The mounting expressions of concern and criticisms, regarding the state of our public healthcare facilities, came to a crescendo last week with scathing condemnations of the perennial problems and lack of accountability within the Ministry of Health and Wellness (MOHW). Some went as far as to call for the resignations of some managers and even the head honcho, Dr Christopher Tufton.
This precipitated fierce pushback from Dr Tufton. I was hoping that, as someone who is in charge of the health of the nation, he would have looked into and addressed the many allegations, and sought to deal with them for the sake of our suffering populace. I was disappointed when he made it all about party politics. In choosing to deal with his critics and their concerns in that manner, the real issues will never be resolved and poor Jamaicans will continue to suffer because of the many [enduring] flaws and shortfalls within our healthcare system.
In his column in The Gleaner of Tuesday, June 25, Dr Michael Abrahams reviewed concerns that have been brushed aside. In other jurisdictions, those allegations would have resulted in intervention by the Government.
Dr Abrahams spoke to the auditor general’s repeated flagging of the MOHW for awarding contracts without adhering to proper guidelines for tendering, not following procurement procedures, and not accounting for large sums of money. He gave examples pulled from the report that showed the spending of multiple millions of dollars under injudicious circumstances. Abrahams cited that infamous Market Me contract in 2020 that alleged impropriety because of who got it.
Then Dr Abrahams exhumed the contract for the storing of bodies from the Kingston Regional Hospital (KPH) in downtown Kingston, at an establishment in Spanish Town, the capitol of St Catherine, some 25 kilometres away. That business just happened to be operated by a councillor affiliated with the ruling Jamaica Labour Party (JLP). That added burden of commuting only increases the trials, tribulations and grief endured by our less fortunate citizens. There was never any substantive reason given for this managerial decision, the situation remains.
Other issues raised in the article included COVID-19 vaccine inaccuracies uttered by the minister, that inexplicable hiatus in alerting the public of neonatal deaths from bacterial infections at the Victoria Jubilee Hospital in 2022 (which denied innumerable mothers their right to be made aware of the situation there during that crisis), the [very expensive] Cornwall Regional Hospital rehabilitation conundrum, the lack of CT and MRI facilities at several of our major, high-volume, public hospitals, our very concerning 21st century maternal death statistics, and queries concerning ventilator access.
Over the years, other horrors have plagued the public health sector. The real tragedy is that, with more accountability and resultant tighter fiscal management/control, some of the existing problems can be remedied. The health of our citizens can be improved and lives can be saved. But, since this is Jamaica where politics allows many things to be easily overlooked and ignored, our people suffer needlessly.

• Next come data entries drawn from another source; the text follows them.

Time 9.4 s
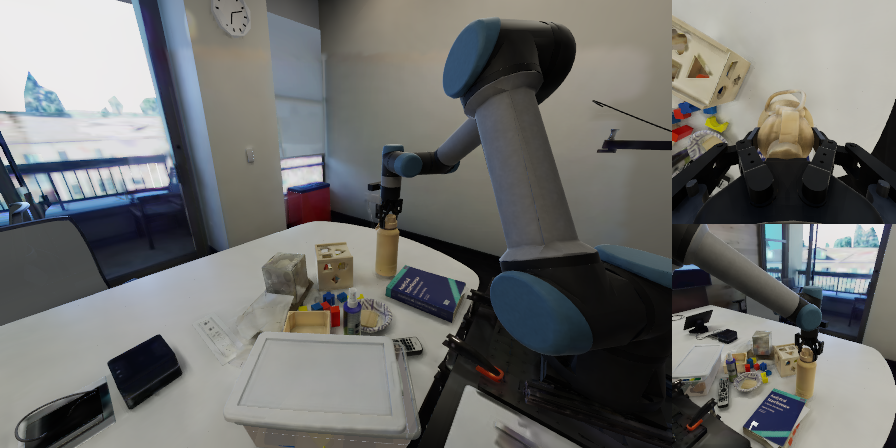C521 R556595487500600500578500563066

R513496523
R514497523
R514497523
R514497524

The minister had an online chat of sorts regarding our emergency rooms (ERs). It amounted to an explanation of how they are run and, if many did not know better, it gave the impression that everything was hunky-dory. Here’s the problem. When it comes to serious medical issues, emergency rooms cannot operate in a vacuum. They require significant backup equipment and personnel. If those are not available, people will suffer and some may die.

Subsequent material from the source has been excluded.